Les analyses lipidomiques ont été appliquées à de nombreuses situations pathologiques comme la maladie d’Alzheimer, les neurosciences ou l’oncologie219–224. Dans le domaine des maladies cardio-vasculaires, les approches « omiques » laissent entrevoir de nouvelles perspectives pour comprendre les phénomènes physio-pathologiques associés. Des publications récentes soulignent l’intérêt d’étudier les modifications du lipidome du macrophage, cellule qui joue un rôle très important dans les processus inflammatoires et la constitution d’une plaque d’athérome menant à l'athérosclérose225–228.

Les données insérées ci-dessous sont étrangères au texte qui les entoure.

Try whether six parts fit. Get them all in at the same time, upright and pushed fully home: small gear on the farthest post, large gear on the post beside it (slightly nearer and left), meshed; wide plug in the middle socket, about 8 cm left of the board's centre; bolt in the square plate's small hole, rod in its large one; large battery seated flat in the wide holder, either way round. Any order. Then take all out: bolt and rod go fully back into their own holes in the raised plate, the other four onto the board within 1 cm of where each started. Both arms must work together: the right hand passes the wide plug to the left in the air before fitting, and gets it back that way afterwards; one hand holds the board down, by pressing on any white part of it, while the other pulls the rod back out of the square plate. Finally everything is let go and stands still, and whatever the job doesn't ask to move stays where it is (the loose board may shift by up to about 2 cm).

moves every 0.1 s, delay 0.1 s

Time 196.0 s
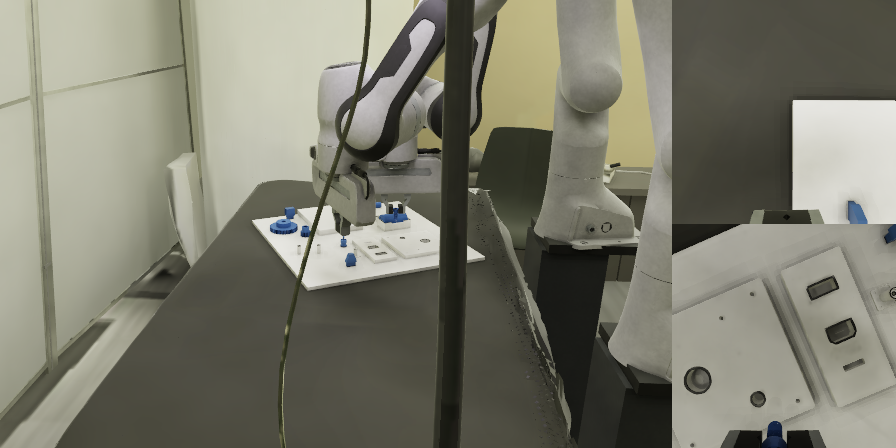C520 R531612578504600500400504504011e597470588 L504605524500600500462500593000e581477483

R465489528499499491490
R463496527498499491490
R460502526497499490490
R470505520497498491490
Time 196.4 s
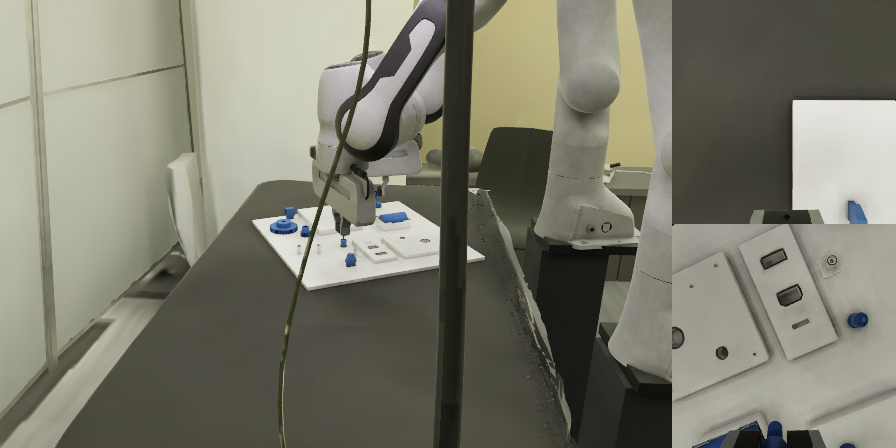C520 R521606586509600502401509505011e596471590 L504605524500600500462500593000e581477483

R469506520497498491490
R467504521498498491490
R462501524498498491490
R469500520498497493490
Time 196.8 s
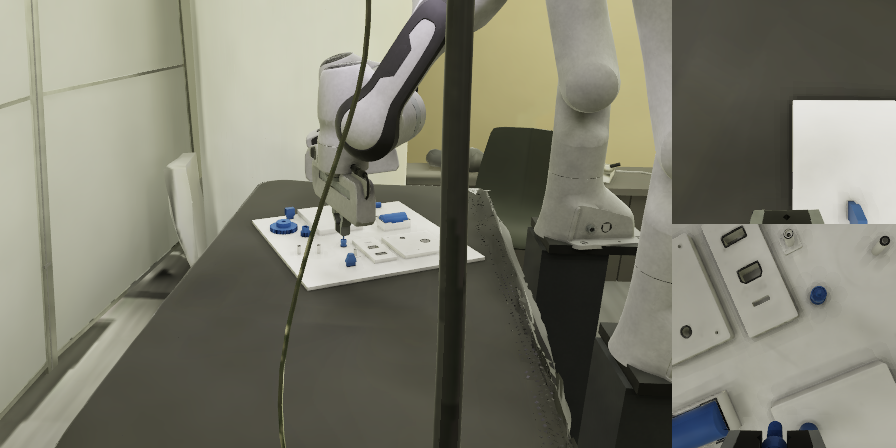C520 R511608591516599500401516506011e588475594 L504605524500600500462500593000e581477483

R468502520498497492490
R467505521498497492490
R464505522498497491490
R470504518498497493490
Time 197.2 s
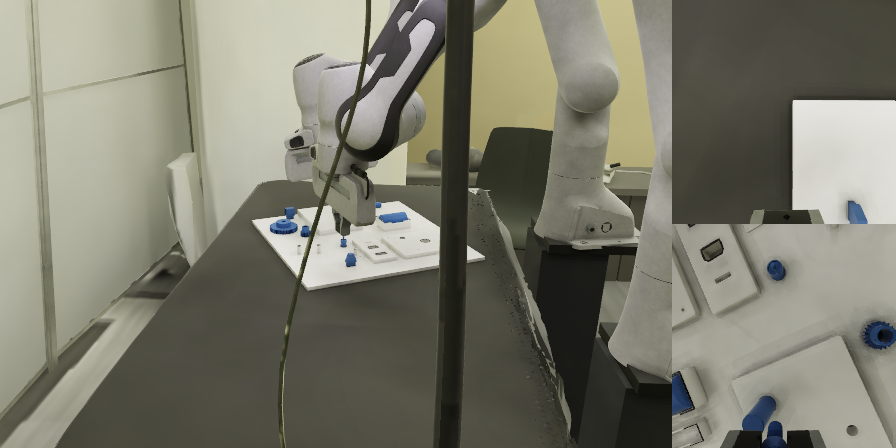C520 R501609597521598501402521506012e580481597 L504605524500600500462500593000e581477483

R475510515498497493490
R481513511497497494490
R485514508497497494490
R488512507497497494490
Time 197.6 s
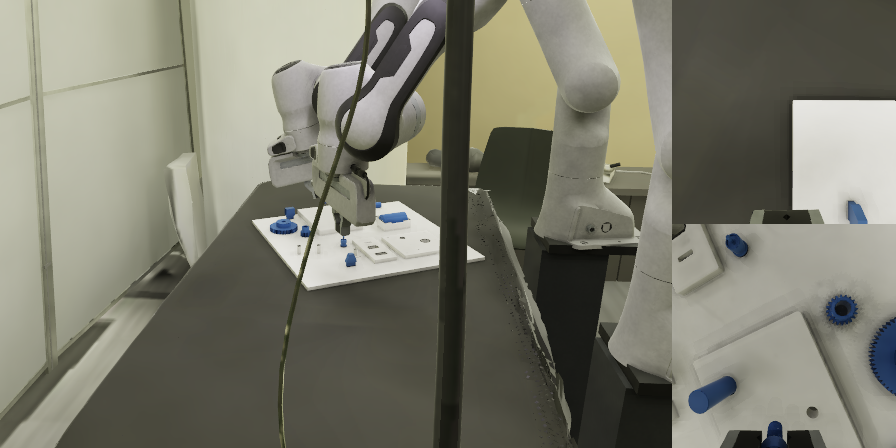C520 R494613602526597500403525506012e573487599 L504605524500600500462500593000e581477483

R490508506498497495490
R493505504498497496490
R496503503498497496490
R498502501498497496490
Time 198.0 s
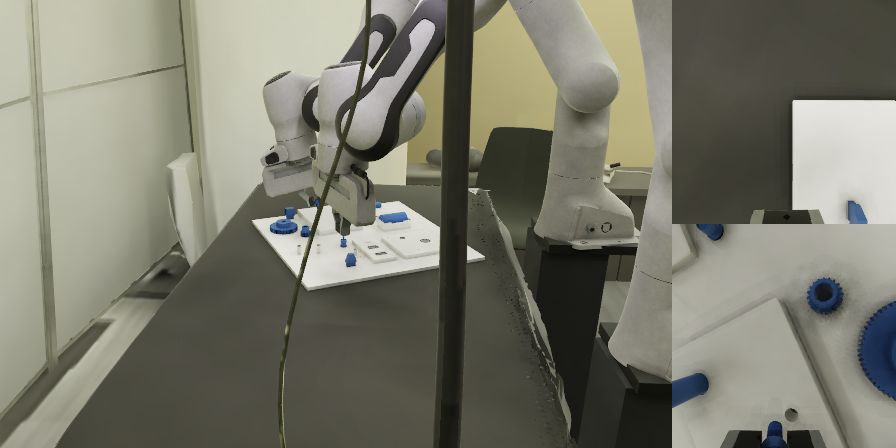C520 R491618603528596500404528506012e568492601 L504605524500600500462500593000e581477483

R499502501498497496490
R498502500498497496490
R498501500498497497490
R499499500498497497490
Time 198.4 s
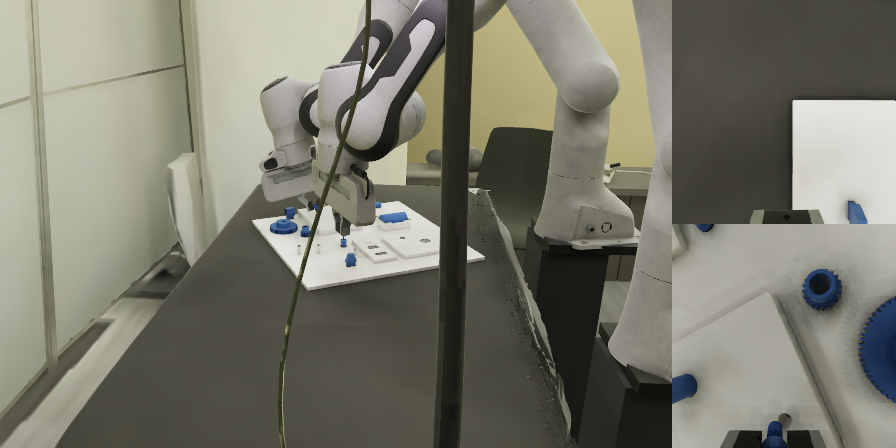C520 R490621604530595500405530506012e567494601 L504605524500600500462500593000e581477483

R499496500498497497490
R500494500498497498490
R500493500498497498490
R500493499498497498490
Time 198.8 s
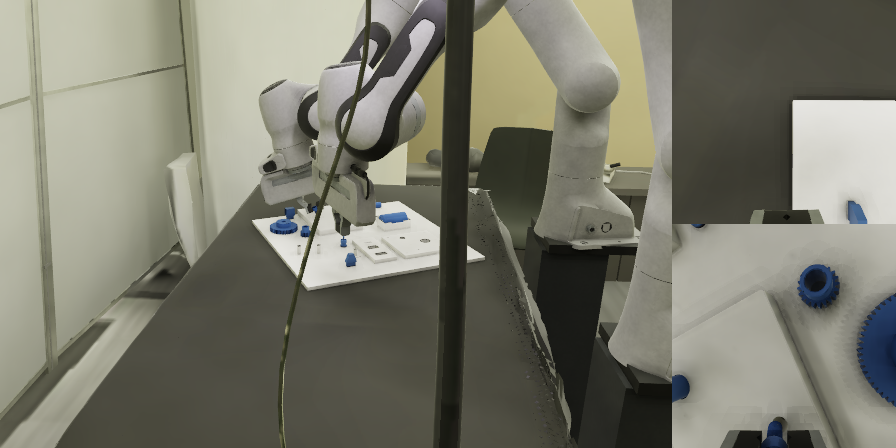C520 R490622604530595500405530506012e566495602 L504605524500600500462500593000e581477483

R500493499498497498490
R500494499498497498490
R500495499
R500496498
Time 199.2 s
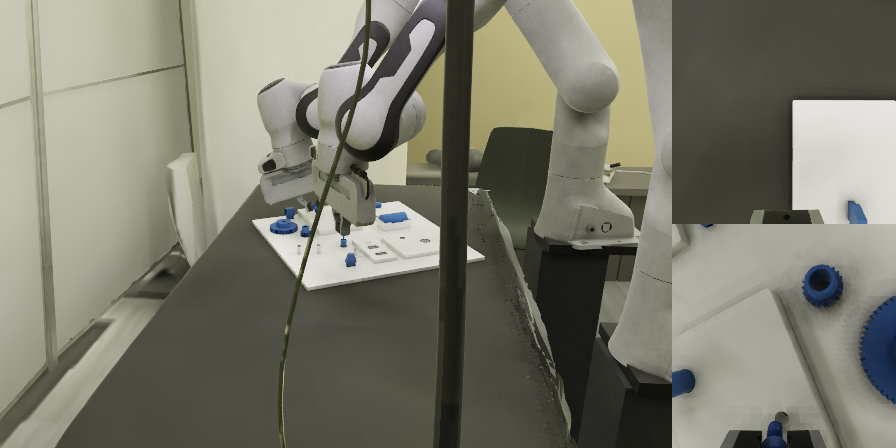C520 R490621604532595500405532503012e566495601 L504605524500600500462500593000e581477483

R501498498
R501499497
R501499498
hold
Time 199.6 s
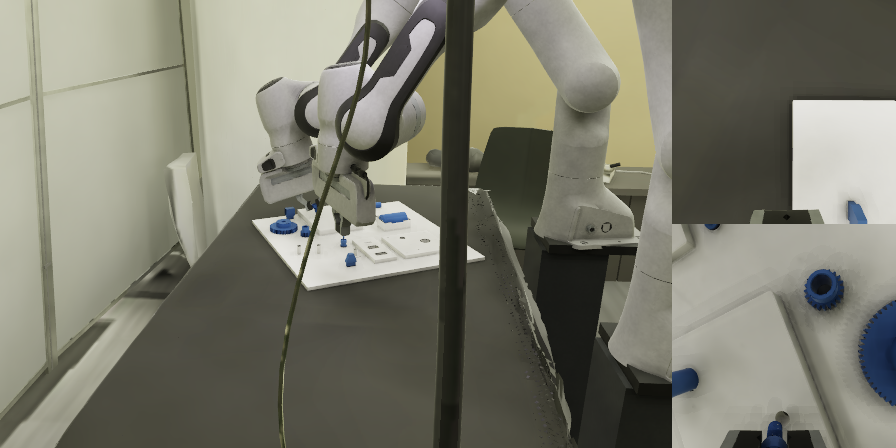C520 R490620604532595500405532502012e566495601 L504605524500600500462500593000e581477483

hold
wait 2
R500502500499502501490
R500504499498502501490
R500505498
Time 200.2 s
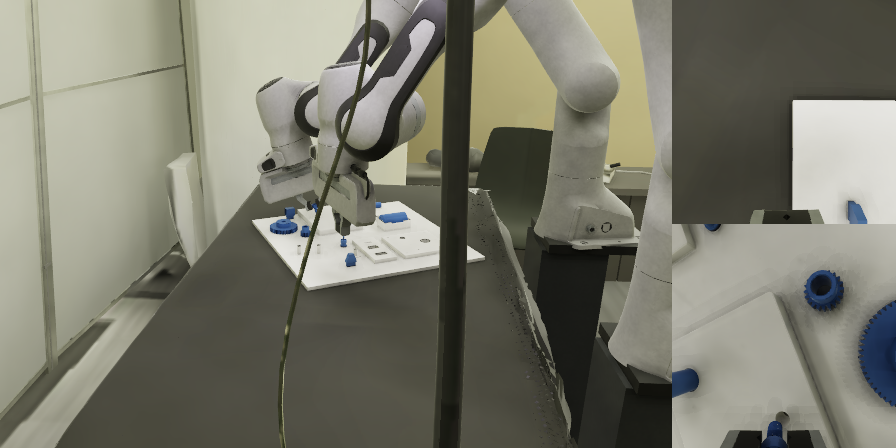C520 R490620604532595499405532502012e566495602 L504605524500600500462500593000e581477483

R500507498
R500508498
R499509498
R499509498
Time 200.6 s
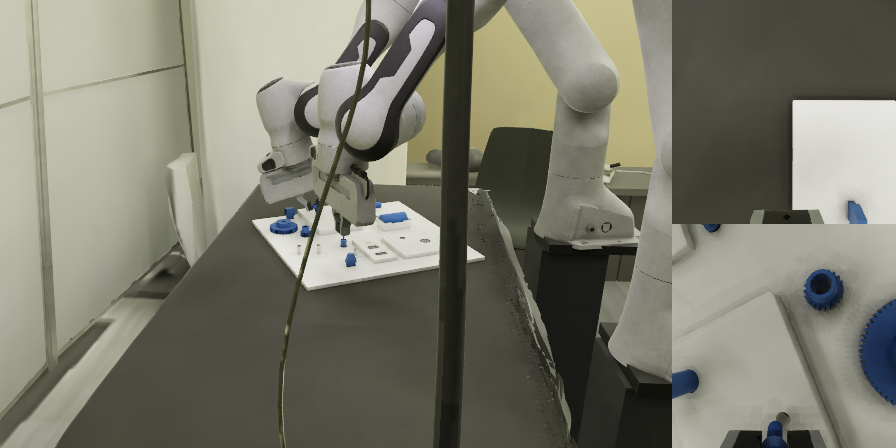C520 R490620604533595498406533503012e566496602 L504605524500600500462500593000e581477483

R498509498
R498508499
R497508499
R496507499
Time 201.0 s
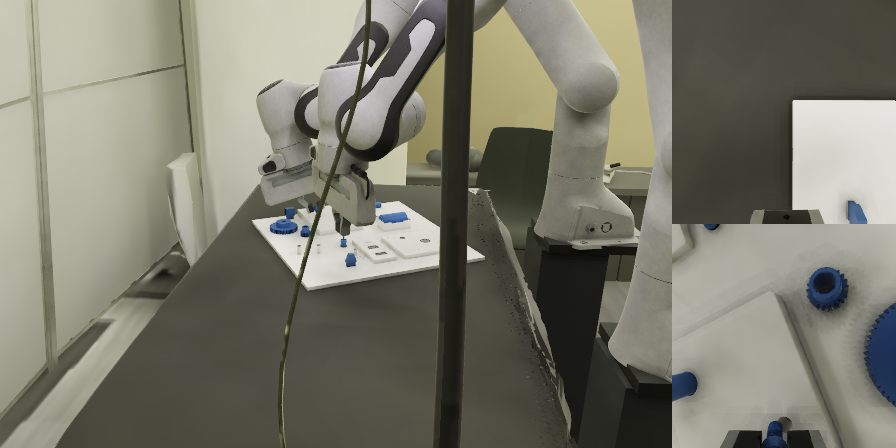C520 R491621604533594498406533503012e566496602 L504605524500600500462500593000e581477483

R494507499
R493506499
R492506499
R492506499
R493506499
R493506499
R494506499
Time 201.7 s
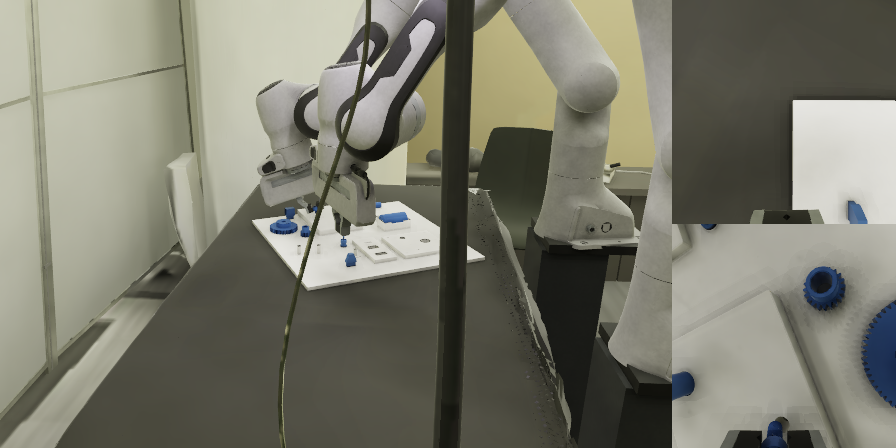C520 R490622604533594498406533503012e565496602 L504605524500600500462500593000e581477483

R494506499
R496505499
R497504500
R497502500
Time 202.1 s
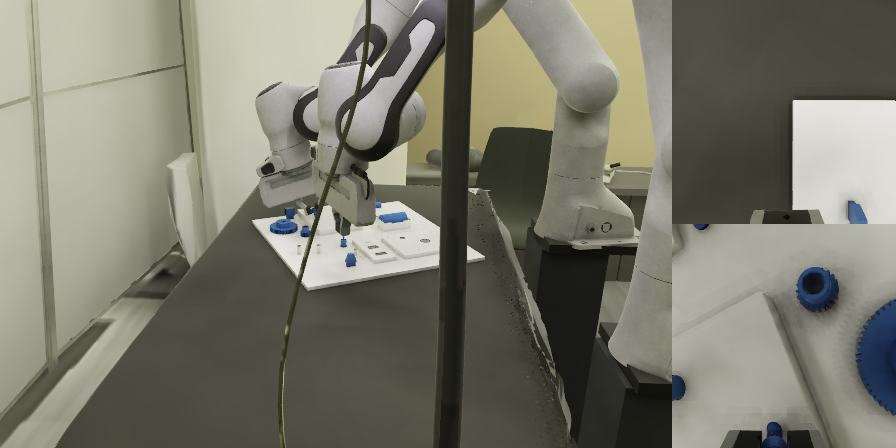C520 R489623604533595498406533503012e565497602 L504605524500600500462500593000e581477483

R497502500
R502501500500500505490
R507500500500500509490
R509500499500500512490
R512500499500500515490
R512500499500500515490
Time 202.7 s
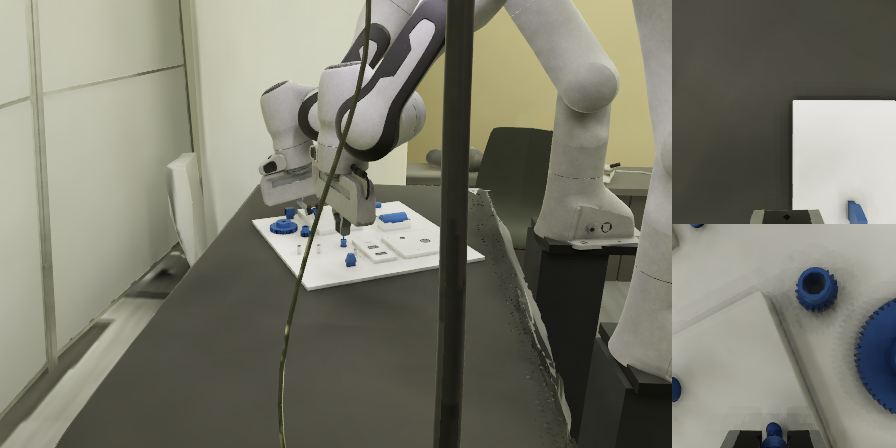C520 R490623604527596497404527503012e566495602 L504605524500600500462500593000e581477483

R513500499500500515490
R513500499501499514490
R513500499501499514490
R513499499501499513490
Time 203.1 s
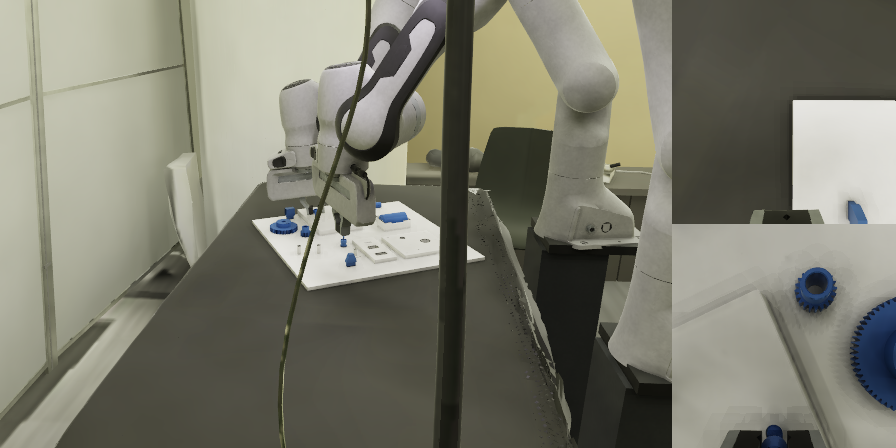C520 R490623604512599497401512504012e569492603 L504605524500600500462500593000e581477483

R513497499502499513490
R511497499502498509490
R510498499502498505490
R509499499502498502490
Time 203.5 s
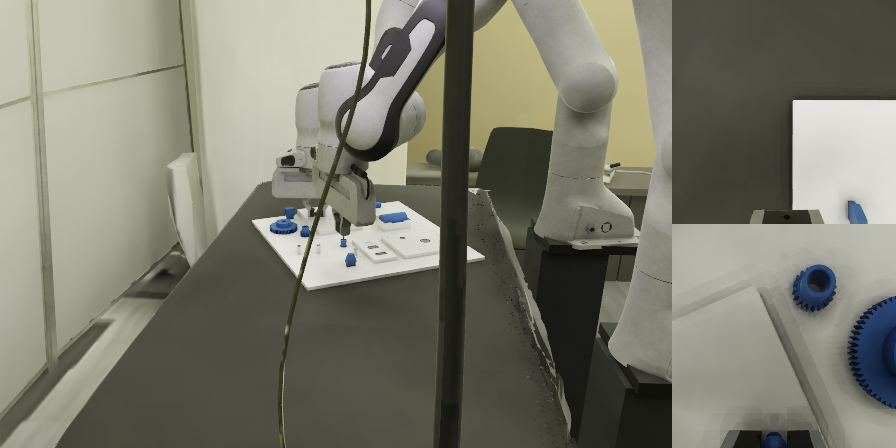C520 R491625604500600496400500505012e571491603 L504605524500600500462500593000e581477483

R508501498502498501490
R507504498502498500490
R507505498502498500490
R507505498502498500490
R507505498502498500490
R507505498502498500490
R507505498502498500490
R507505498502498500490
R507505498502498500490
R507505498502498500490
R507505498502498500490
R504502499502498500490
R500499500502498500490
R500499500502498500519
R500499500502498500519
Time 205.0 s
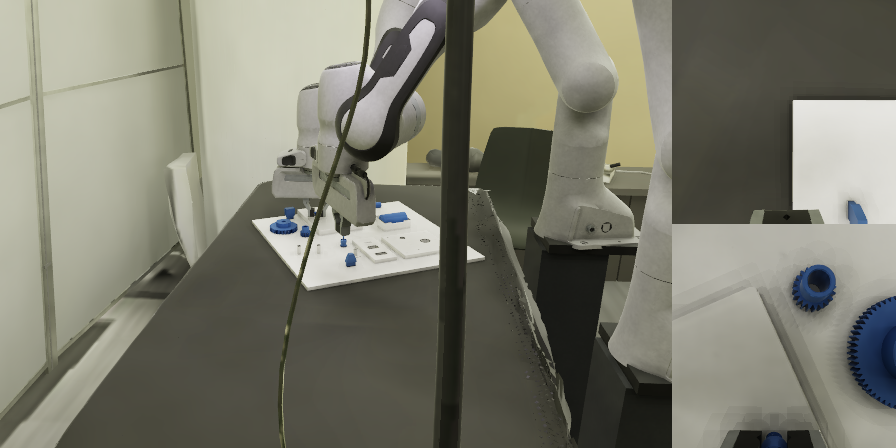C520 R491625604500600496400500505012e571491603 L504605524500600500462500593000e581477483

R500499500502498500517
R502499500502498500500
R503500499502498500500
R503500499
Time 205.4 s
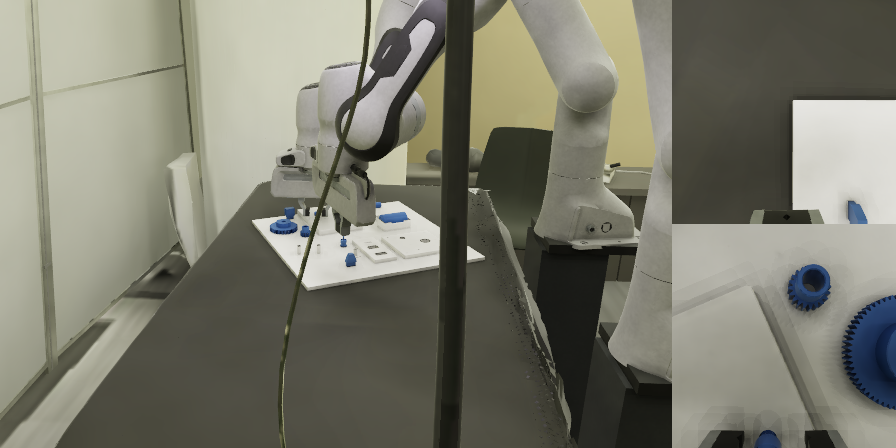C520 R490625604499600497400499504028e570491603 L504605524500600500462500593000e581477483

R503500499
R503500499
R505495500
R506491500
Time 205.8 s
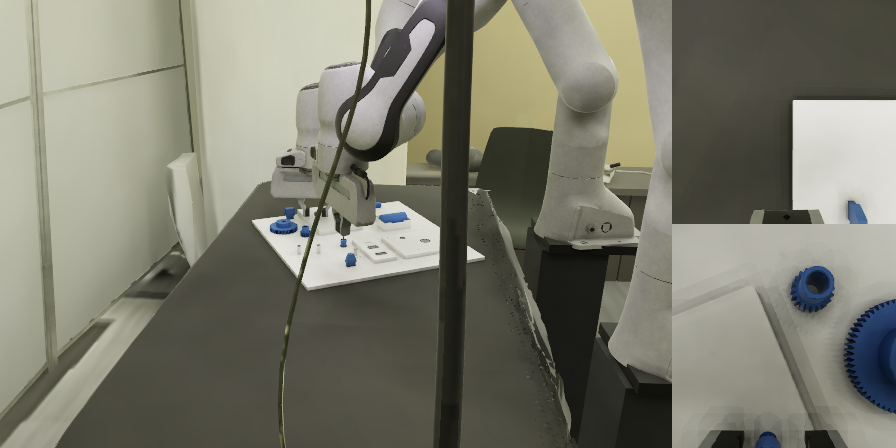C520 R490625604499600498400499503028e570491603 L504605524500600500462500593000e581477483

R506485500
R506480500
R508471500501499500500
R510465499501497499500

Les études métabolomiques comportent plusieurs étapes et font appel à des compétences très diversifiées, Figure 35. Dans un premier temps, il est nécessaire de situer le contexte de l’étude pour établir la nature et la disponibilité de l’échantillon à analyser (cellules, tissus, fluides biologiques). Ces points sont déterminants pour choisir la stratégie de préparation de l’échantillon biologique et la technique analytique mise en jeu lors de l’étude. Enfin, l’ensemble des innovations technologiques en spectrométrie de masse et en chromatographie liquide ont permis d’accroître les fréquences d’acquisition des appareils et leur capacité d’analyse des mélanges complexes. Les données chimiques obtenues sont donc considérables surtout dans le cas des études non ciblées. Il est donc particulièrement difficile d’extraire et d’interpréter les informations pertinentes. Le traitement statistique des données chimiques obtenues lors des analyses métabolomiques est connu sous le nom de chimiométrie.